With presidential, parliamentary and local council elections over, Organizing Secretary for the ruling All People’s Congress Party Mohamed L Bangura has maintained that the issue of regionalism was started by the opposition SLPP when they [SLPP] were in power.
Reacting to a question posed to him by this press, that the ruling party has been accused of appointing mostly northerners in positions of trust, Bangura said the APC is the only political party in Sierra Leone that abolishes the question of religion, the question of regionalism, and the question of tribalism.
Bangura said, “The whole thing [regionalism] started with the brutal removal of the APC from power in 1992.
When the SLPP came in to office, in the whole of the Southern region of Sierra Leone, there was no Member of Parliament for the APC; everything went to the SLPP. The whole thing called regionalism began in the south…”
Defending his statements, Bangura said the Northern Province and the Western area, where the APC has its stronghold, are the most free areas for political campaign. “No candidate of the SLPP was ever harassed or intimidated in the northern region or in the Western area,” he said. “Think of what happened to now President Ernest Koroma in Bo – there was an attack on him. Think of what happened to him at Swegbema – there was an attack on him, to the extent that he was chased from Swegbema up to Mile 91. But that never happened in the Northern Province or in the Western area. So the question of regionalism is not with the APC, it is with the SLPP.”
Speaking on the issue of appointments made by the President, Bangura stressed that the president has the unquestionable right of appointing people to political positions and “if you at the parastatals, there are Temnes, there are Mendes there are Kurankos, and there are Konos.”

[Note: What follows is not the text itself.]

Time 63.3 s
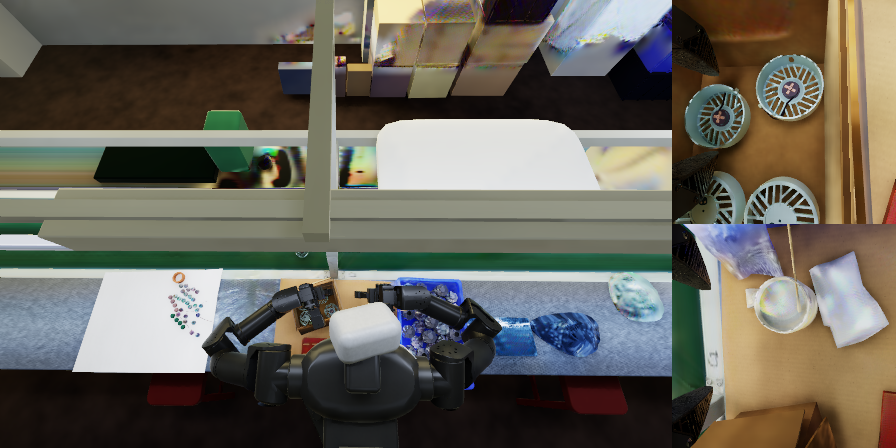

“The issue of winning elections has to do with preparedness by political parties and speaking on the organization of the APC for future elections,” Bangura said. “The APC have had a very good foundation as a political party, mindful of the fact that we are moving towards 2012.” Considering what the APC did in 2007 as an opposition party, Bangura said,
“We won at the polls for the presidential, parliamentary and at the local level. So we have got a firm foundation now to sweep 2012 clean.”